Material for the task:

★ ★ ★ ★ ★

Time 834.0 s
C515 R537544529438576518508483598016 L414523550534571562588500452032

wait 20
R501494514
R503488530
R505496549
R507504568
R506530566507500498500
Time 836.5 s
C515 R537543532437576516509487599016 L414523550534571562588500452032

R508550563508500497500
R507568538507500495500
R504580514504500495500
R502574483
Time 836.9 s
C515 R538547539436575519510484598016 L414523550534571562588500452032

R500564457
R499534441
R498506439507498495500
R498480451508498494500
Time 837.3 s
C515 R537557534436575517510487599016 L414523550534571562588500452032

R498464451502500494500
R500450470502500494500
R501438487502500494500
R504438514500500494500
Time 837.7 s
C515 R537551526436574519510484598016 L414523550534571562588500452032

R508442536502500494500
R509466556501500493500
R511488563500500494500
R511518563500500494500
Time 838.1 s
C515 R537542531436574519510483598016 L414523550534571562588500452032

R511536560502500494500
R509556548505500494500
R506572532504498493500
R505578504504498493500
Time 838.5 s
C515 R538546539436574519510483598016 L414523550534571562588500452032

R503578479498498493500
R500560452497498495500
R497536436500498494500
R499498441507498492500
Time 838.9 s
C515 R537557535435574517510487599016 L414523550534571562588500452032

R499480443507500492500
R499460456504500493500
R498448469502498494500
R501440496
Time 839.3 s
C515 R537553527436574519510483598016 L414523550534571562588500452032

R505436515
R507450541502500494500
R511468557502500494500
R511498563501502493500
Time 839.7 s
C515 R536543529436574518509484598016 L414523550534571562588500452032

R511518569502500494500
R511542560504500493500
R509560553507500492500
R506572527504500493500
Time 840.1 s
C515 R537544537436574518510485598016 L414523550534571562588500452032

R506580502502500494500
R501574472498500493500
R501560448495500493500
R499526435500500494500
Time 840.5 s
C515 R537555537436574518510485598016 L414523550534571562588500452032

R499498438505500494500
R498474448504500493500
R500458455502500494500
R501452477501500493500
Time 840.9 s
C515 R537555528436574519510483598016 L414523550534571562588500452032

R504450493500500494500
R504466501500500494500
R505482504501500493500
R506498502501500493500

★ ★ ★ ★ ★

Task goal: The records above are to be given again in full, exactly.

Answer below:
Time 834.0 s
C515 R537544529438576518508483598016 L414523550534571562588500452032

wait 20
R501494514
R503488530
R505496549
R507504568
R506530566507500498500
Time 836.5 s
C515 R537543532437576516509487599016 L414523550534571562588500452032

R508550563508500497500
R507568538507500495500
R504580514504500495500
R502574483
Time 836.9 s
C515 R538547539436575519510484598016 L414523550534571562588500452032

R500564457
R499534441
R498506439507498495500
R498480451508498494500
Time 837.3 s
C515 R537557534436575517510487599016 L414523550534571562588500452032

R498464451502500494500
R500450470502500494500
R501438487502500494500
R504438514500500494500
Time 837.7 s
C515 R537551526436574519510484598016 L414523550534571562588500452032

R508442536502500494500
R509466556501500493500
R511488563500500494500
R511518563500500494500
Time 838.1 s
C515 R537542531436574519510483598016 L414523550534571562588500452032

R511536560502500494500
R509556548505500494500
R506572532504498493500
R505578504504498493500
Time 838.5 s
C515 R538546539436574519510483598016 L414523550534571562588500452032

R503578479498498493500
R500560452497498495500
R497536436500498494500
R499498441507498492500
Time 838.9 s
C515 R537557535435574517510487599016 L414523550534571562588500452032

R499480443507500492500
R499460456504500493500
R498448469502498494500
R501440496
Time 839.3 s
C515 R537553527436574519510483598016 L414523550534571562588500452032

R505436515
R507450541502500494500
R511468557502500494500
R511498563501502493500
Time 839.7 s
C515 R536543529436574518509484598016 L414523550534571562588500452032

R511518569502500494500
R511542560504500493500
R509560553507500492500
R506572527504500493500
Time 840.1 s
C515 R537544537436574518510485598016 L414523550534571562588500452032

R506580502502500494500
R501574472498500493500
R501560448495500493500
R499526435500500494500
Time 840.5 s
C515 R537555537436574518510485598016 L414523550534571562588500452032

R499498438505500494500
R498474448504500493500
R500458455502500494500
R501452477501500493500
Time 840.9 s
C515 R537555528436574519510483598016 L414523550534571562588500452032

R504450493500500494500
R504466501500500494500
R505482504501500493500
R506498502501500493500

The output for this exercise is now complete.